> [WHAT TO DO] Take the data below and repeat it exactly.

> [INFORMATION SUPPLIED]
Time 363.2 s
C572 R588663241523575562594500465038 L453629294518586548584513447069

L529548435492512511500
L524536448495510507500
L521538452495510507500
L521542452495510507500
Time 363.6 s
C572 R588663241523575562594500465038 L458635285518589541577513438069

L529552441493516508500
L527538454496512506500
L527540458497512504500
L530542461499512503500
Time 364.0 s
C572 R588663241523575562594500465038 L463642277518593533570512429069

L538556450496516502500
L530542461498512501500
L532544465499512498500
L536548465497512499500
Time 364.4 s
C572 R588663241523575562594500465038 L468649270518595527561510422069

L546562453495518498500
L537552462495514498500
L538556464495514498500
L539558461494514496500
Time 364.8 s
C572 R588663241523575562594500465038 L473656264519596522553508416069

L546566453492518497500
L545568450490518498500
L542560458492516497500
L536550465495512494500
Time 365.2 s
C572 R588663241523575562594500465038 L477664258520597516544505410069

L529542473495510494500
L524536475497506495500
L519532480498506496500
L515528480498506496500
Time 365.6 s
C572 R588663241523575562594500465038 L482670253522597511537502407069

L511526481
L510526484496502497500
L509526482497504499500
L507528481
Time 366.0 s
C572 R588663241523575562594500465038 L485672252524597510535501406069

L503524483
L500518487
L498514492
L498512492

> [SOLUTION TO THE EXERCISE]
Time 363.2 s
C572 R588663241523575562594500465038 L453629294518586548584513447069

L529548435492512511500
L524536448495510507500
L521538452495510507500
L521542452495510507500
Time 363.6 s
C572 R588663241523575562594500465038 L458635285518589541577513438069

L529552441493516508500
L527538454496512506500
L527540458497512504500
L530542461499512503500
Time 364.0 s
C572 R588663241523575562594500465038 L463642277518593533570512429069

L538556450496516502500
L530542461498512501500
L532544465499512498500
L536548465497512499500
Time 364.4 s
C572 R588663241523575562594500465038 L468649270518595527561510422069

L546562453495518498500
L537552462495514498500
L538556464495514498500
L539558461494514496500
Time 364.8 s
C572 R588663241523575562594500465038 L473656264519596522553508416069

L546566453492518497500
L545568450490518498500
L542560458492516497500
L536550465495512494500
Time 365.2 s
C572 R588663241523575562594500465038 L477664258520597516544505410069

L529542473495510494500
L524536475497506495500
L519532480498506496500
L515528480498506496500
Time 365.6 s
C572 R588663241523575562594500465038 L482670253522597511537502407069

L511526481
L510526484496502497500
L509526482497504499500
L507528481
Time 366.0 s
C572 R588663241523575562594500465038 L485672252524597510535501406069

L503524483
L500518487
L498514492
L498512492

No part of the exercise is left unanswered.